Читаем без скачивания Москва никогда - Владимир Брайт
Шрифт:
Интервал:
Закладка:
Реанимационная загудела так сильно, словно собиралась взорваться от возмущения.
– Герцогиня, она так должна выть? – даже человеку, далекому от медицины, было понятно – здесь явно что-то не так.
– По идее, не должна. Это точно капсула жизнеобеспечения? Ты ничего не перепутал?
Женская логика необъяснима. Как я мог что-то спутать, если четко следовал ее указаниям, запуская последовательность действий?
– Конечно, ничего! – излишне резко ответил я. – Хотя подожди…
– Что?
Вой нарастал, становясь нестерпимым.
– Мы вытащили оттуда пару кадов. Точнее, одного. В общем, две капсулы, два када.
– Что вы сделали?! – удивленно переспросила она.
– Кадавров реанимировали. Долго объяснять.
– И ты… Ты что, положил туда человека?!
Порой взрослые мужчины ведут себя как неразумные дети.

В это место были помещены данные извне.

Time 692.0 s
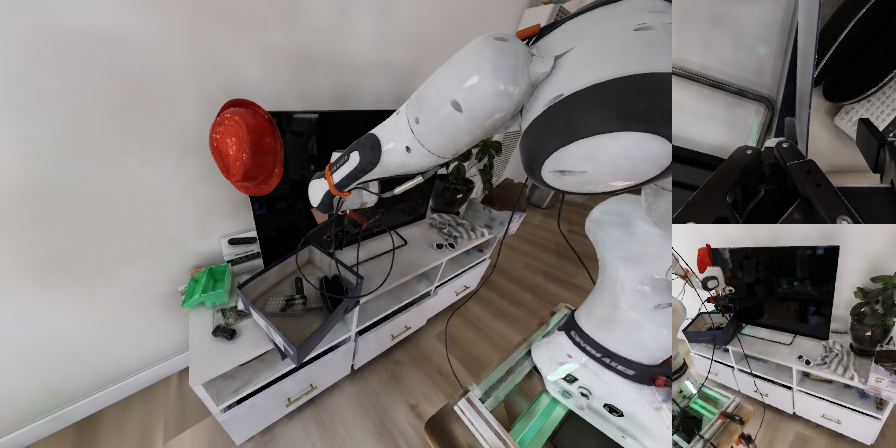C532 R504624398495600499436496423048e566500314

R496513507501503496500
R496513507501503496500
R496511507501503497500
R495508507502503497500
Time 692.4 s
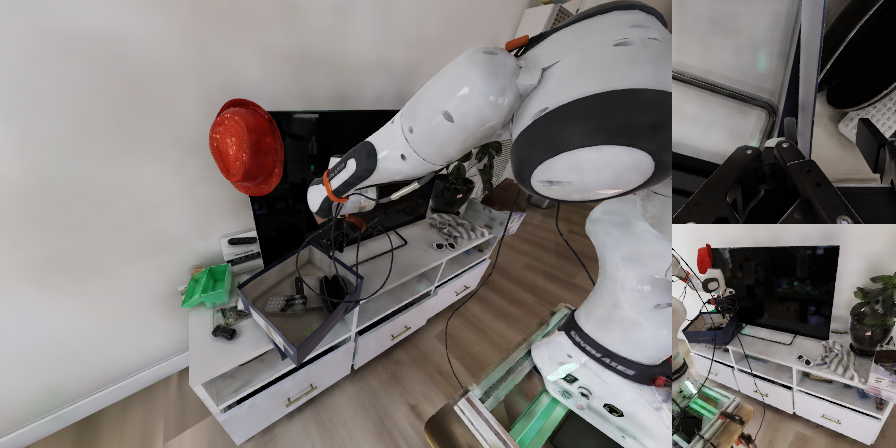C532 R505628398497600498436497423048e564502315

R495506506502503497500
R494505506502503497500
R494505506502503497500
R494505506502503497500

Это же надо было догадаться – использовать капсулу жизнеобеспечения для генетически модифицированного существа в качестве…

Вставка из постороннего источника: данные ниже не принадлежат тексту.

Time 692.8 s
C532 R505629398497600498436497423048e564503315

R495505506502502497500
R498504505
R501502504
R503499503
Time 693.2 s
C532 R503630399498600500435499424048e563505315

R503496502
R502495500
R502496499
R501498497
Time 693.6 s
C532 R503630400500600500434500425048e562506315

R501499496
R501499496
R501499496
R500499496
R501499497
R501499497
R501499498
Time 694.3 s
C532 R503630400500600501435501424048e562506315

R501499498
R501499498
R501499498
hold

– А что мне оставалось?! – не в силах более сдерживать гнев, закричал я, – Ты сказала, его не вернуть!!!
ТЫ ЖЕ СКАЗАЛА, ВСЕ КОНЧЕНО!!!
– Послушай, – примирительно начала она.
– И НЕ ПОДУМАЮ!!!
– Валет, нервная система Флинта на грани. Если прямо сейчас его не остановить, можем потерять командира…
– Что нужно делать?
– Тебе будет очень больно.
– Говори.
– ТЫ ОТВЕТИШЬ ЗА ВСЕ!!!
– Оглуши его через свой имплантат.
– Уверена?
Прежде чем приставить электродрель к затылку, собственноручно просверлив себе дырку в черепе, желательно лишний раз убедиться, есть ли в этом необходимость.
– Да.
– Хорошо.
– И НЕ ТОЛЬКО ТЫ! ВЫ ВСЕ ОТВЕТИТЕ…
Бууууммммс…
Внешний оглушающий эффект светозвуковой гранаты (170–200 децибел) не может сравниться с воздействием «изнутри». В голове взорвалась вспышка сверхновой, и два человека одновременно потеряли сознание.

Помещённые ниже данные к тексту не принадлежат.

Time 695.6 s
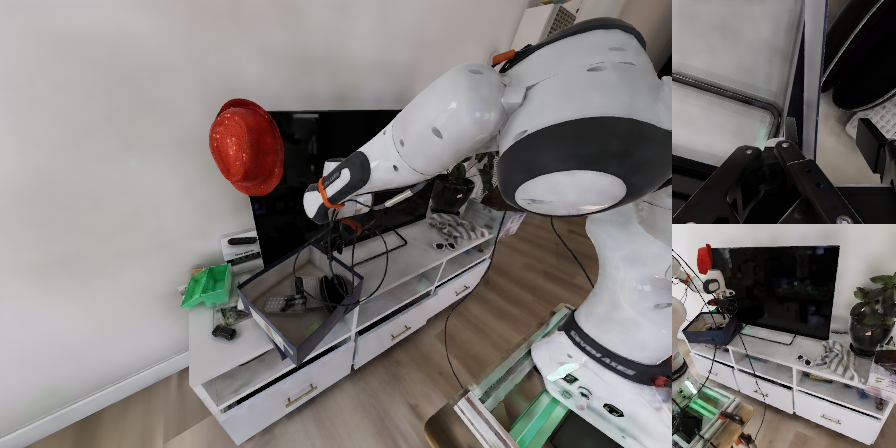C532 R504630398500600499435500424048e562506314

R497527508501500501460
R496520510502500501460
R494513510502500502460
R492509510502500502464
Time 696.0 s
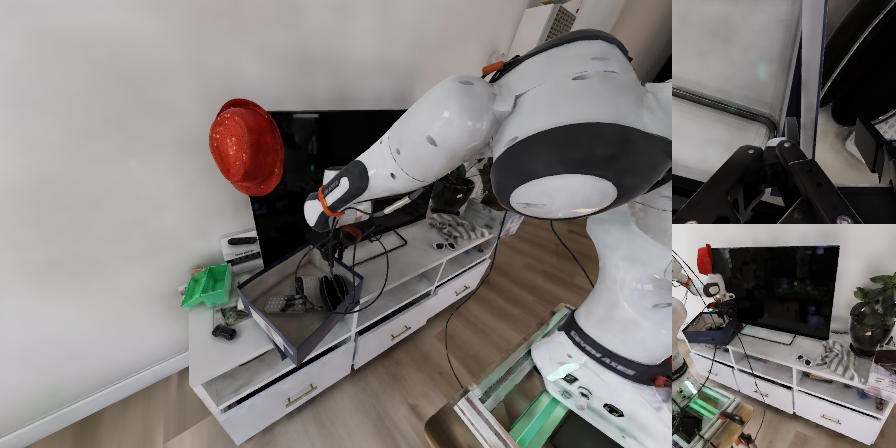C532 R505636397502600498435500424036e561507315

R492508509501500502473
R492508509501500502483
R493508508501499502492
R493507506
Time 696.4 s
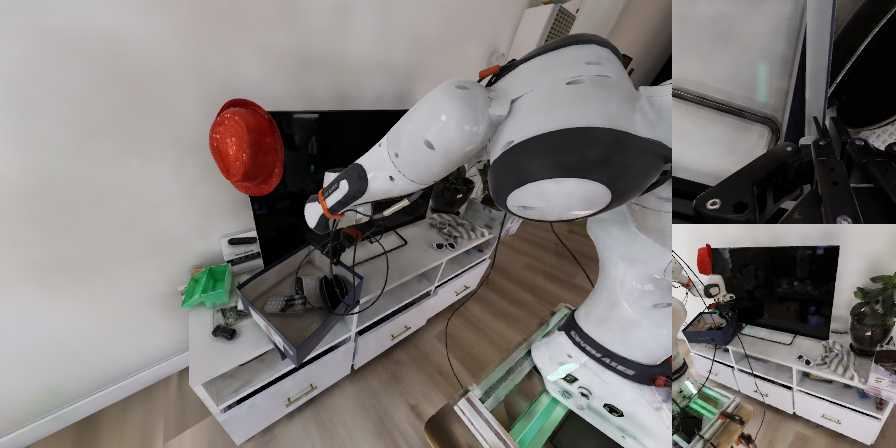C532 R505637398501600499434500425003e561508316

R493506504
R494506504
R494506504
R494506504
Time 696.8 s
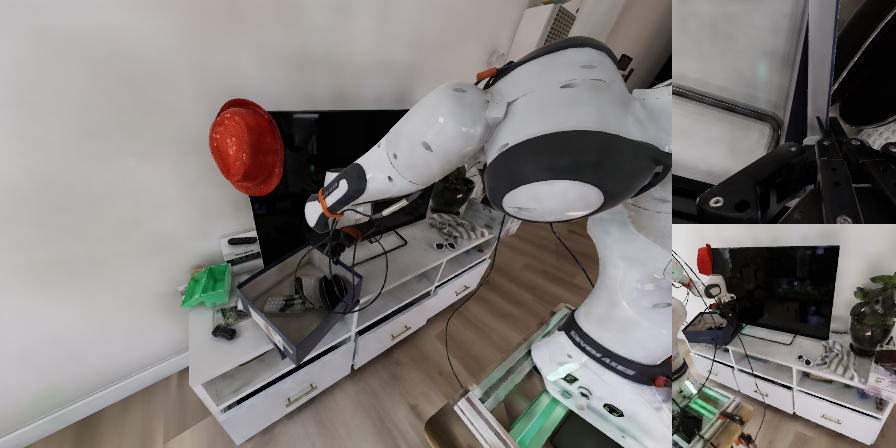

Вообще, иногда полезно, что называется, «стравить пар». Только не таким изуверским способом. Хотя, если под рукой нет ничего более действенного, приходится идти на крайние меры…
* * *Когда я пришел в себя, первыми словами были: «Валет, ты редкостная сука!»
– Флинт, док сказала… – вяло попытался оправдаться он.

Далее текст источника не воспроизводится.